Monday, Mar. 23, 1953

The Name Droppers

The House Un-American Activities Committee's 1951-52 hearings on Reds in Hollywood had trouble finding evidence of Communist propagandizing by film, but they did whip up a well-publicized froth of big & little Hollywood names. Last week the names made news again:

P: The professional anti-Red magazine Alert (West Coast counterpart of Counterattack) published, a handy list of 522 Hollywood and Los Angeles "cited Reds," drawn, it said, from the committee hearings, and thoughtfully tacked on the names of their accusers.

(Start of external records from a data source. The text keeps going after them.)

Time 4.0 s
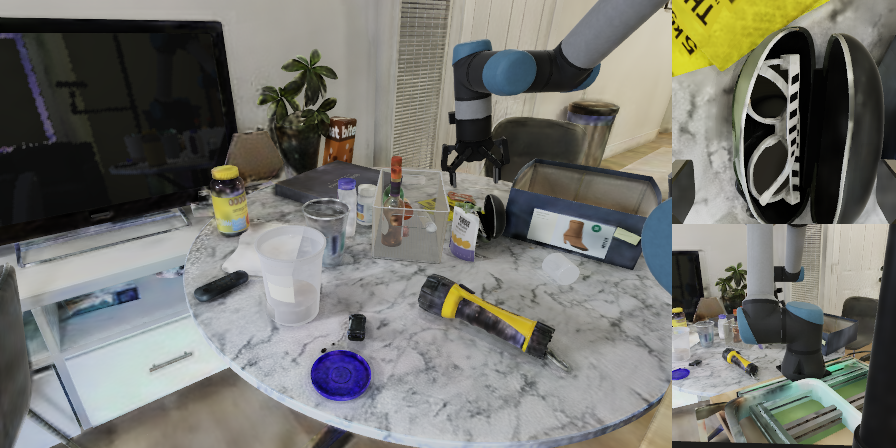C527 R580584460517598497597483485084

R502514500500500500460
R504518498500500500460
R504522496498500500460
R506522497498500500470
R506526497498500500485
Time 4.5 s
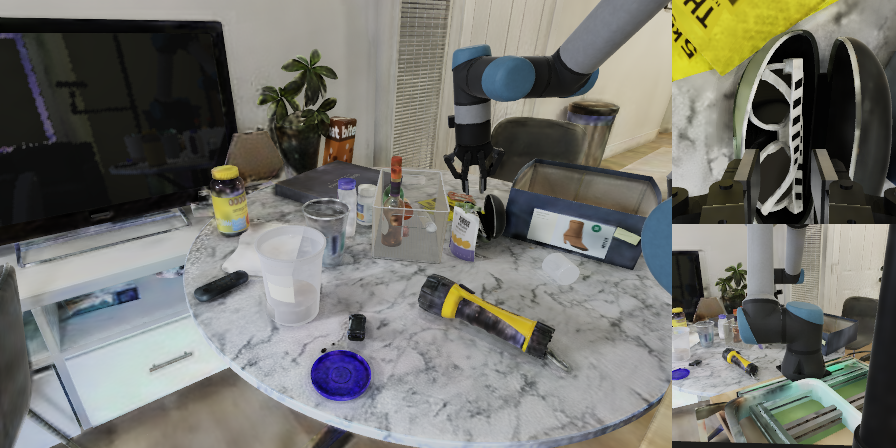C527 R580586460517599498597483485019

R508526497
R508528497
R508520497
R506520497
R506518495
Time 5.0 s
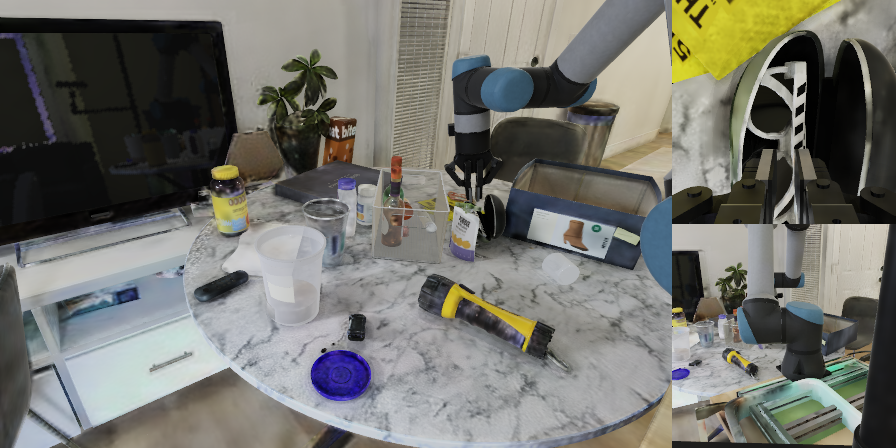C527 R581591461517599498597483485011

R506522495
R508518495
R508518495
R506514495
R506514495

P: Twenty-two of the names (including Actor Howard da Silva, Actress Anne Revere, and three of the moviemakers who were shouted out of Silver City, N. Mex. this month for filming the semi-documentary Salt of the Earth) filed suit for a whopping $51,750,000 damages from 17 film companies, two producer associations, 20 top-ranking cinema executives (L. B. Mayer, Howard Hughes, Dore Schary, Sam Goldwyn, et al.), nine Congressmen (including the committee's current Chairman Harold Velde), and two committee investigators. The complaint: that their being named on studio blacklists (for such things as refusal to answer the committee's questions about their political beliefs and affiliations) has made them jobless pariahs in filmland. The outcast 22 demand a permanent injunction against "maintaining any blacklist or policy of blacklisting or discriminating against the plaintiffs . . . with respect to employment in the motion picture industry."